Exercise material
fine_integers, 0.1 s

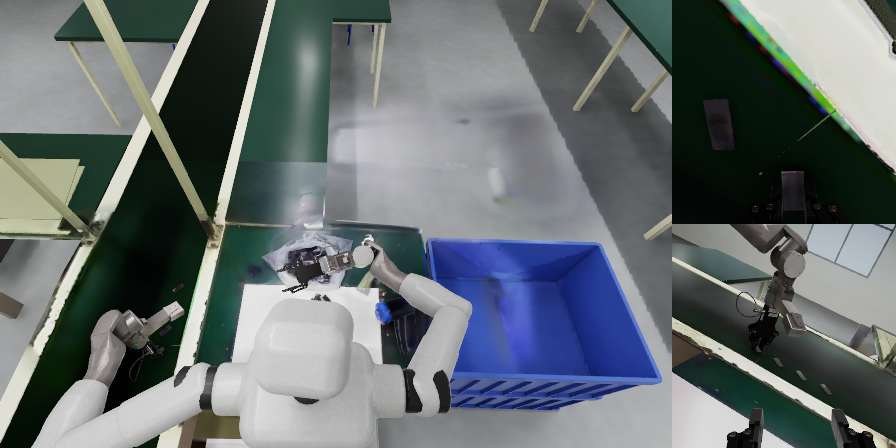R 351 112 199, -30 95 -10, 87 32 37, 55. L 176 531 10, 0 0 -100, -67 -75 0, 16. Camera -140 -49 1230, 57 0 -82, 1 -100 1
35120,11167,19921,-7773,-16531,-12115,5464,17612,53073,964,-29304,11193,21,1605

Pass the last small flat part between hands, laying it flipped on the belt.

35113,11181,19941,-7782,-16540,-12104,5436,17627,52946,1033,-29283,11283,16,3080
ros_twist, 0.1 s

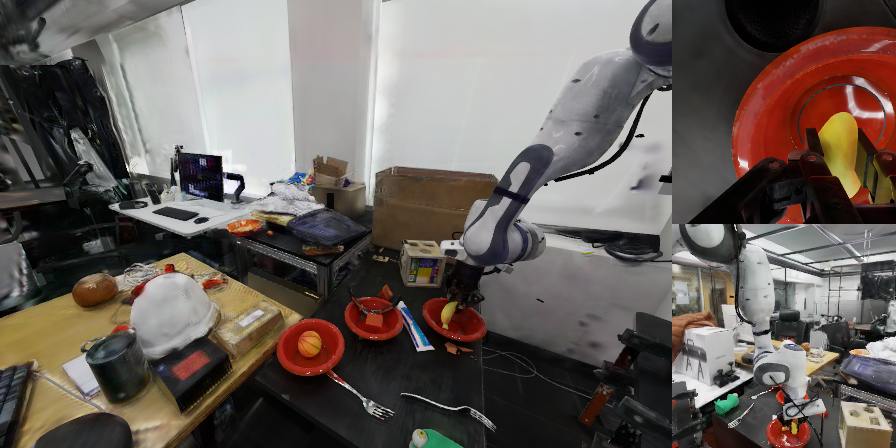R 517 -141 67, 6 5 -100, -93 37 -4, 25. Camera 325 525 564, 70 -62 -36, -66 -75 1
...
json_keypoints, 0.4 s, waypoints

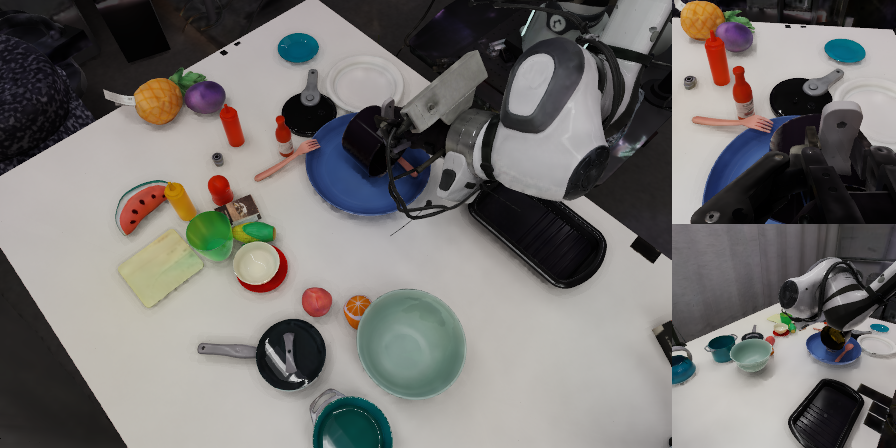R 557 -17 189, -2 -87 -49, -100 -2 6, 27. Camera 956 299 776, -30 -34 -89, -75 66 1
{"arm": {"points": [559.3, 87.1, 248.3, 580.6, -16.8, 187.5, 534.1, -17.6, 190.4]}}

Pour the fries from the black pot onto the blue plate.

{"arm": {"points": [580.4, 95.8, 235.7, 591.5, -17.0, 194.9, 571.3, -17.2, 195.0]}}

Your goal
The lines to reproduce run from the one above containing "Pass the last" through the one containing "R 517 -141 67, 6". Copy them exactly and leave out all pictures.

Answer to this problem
Pass the last small flat part between hands, laying it flipped on the belt.

35113,11181,19941,-7782,-16540,-12104,5436,17627,52946,1033,-29283,11283,16,3080
ros_twist, 0.1 s

R 517 -141 67, 6 5 -100, -93 37 -4, 25. Camera 325 525 564, 70 -62 -36, -66 -75 1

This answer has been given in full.